SPECIAL NEEDS CHECKLIST FOR TEENS AND YOUNG ADULTS ON THE SPECTRUM

Your child’s future beyond high school will need to be planned for while they are a teenager. You’re going to have a kid someday. Is it possible to go to college or a vocational school? Is there anything to be done about finding a job?

It’s a lot to think about, but transition planning can make things easier. There are many ways you may make the transition from childhood to adulthood as easy as possible for you and your child.

There are six points to keep in mind:

The first step is to begin the transition plan.

Transition Individualized Education Programs (IEP) is mandated by federal law to be implemented when a student is 16 years old. It is addressed in the transition IEP whether or not an adolescent is capable of

  • Until the conclusion of the year in which they turn 21. This extra time could allow your child to finish graduation requirements or attend vocational rehabilitation to develop employment skills and test out jobs of interest. In addition to learning how to use public transportation and handle money, students can also work on acquiring life skills such as these.
  • Satisfy high school graduation requirements.
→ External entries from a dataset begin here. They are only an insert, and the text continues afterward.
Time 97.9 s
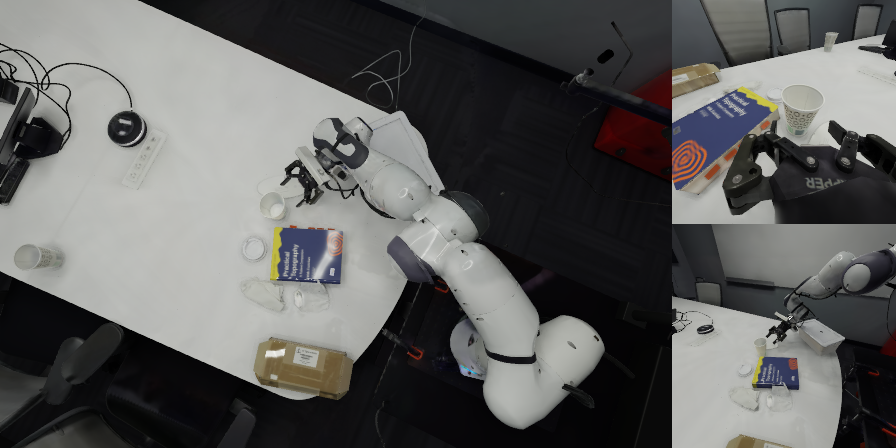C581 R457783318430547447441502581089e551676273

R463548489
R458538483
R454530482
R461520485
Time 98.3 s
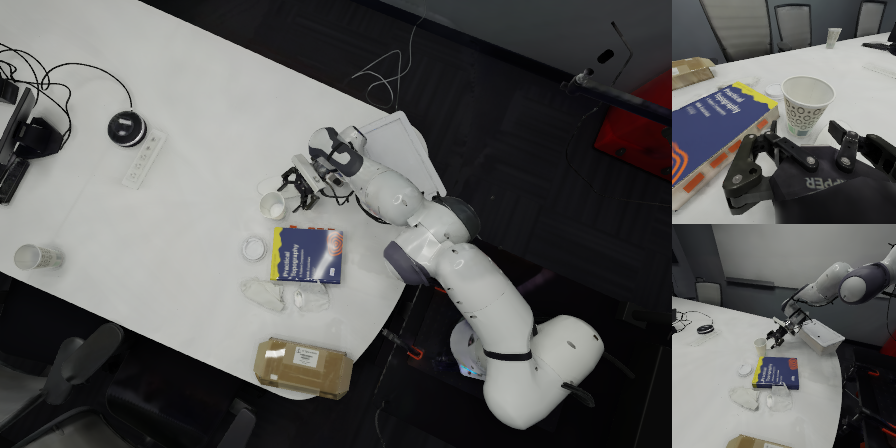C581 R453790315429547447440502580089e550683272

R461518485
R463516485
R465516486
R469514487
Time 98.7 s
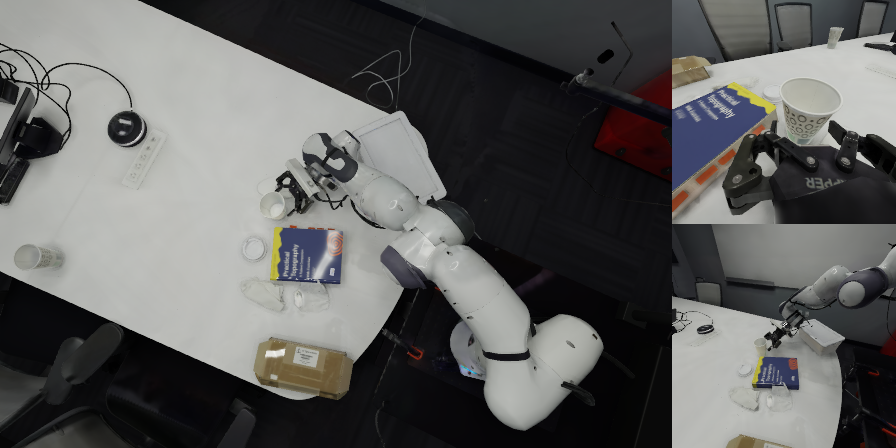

What will it take for your kid to receive a certificate of completion or attendance if they are not on the diploma path?
  • Go to college or a vocational school, and if so, how do I get there?

Higher education may not be for everyone, in which case:

  • Or a day program where your teenager can participate in the arts and other extracurricular activities while working or not working with a job coach.
  • The IEP team will meet with you and your teen to discuss your long-term aspirations.

Your teen’s future residence will also be addressed in the transition IEP. If the IEP identifies the possibility of independent living, supervised living, or a group home, it may specify the kind of services required to make this a reality. Some of these topics could be how to get around on your own, use public transportation like the bus, or even budget your money and plan healthy meals.

Registration for your teen is the second step.

You may be able to get help discovering services for your child if you reside in an area with a state agency that deals with developmental disabilities. Your adolescent must be registered with the state’s agency for people with developmental disabilities to be eligible. It’s best to get your name on the list as soon as possible to avoid the ten-year wait for services like group home placement.

Using the online Benefit Finder provided by the U.S. government, parents may quickly and easily determine whether their children are eligible for various types of financial assistance.

Take a look at post-secondary options in Step 3.

What’s out there if you don’t know what your teen wants to do in higher education or job training? From a range of alternatives, including:

  • Traditional four-year institutions. There should be an office of disability services at colleges and universities which can connect your teen to resources and activities that can aid them. Several schools provide services like peer mentoring and flexible scheduling to fit your teen’s learning style. Students who study better in a non-classroom environment may find online degree programs advantageous.
  • Community and two-year institutions of higher education. Adults with developmental disabilities can benefit from unique programs at community colleges. Check to see if there is one near you.
  • High school students are given hands-on instruction in various trades at vocational or technical schools.
  • Teaching life skills such as cooking and housekeeping and job-related skills like interviewing and financial literacy. Your local community college might be able to offer these classes to your son or daughter if they didn’t in high school.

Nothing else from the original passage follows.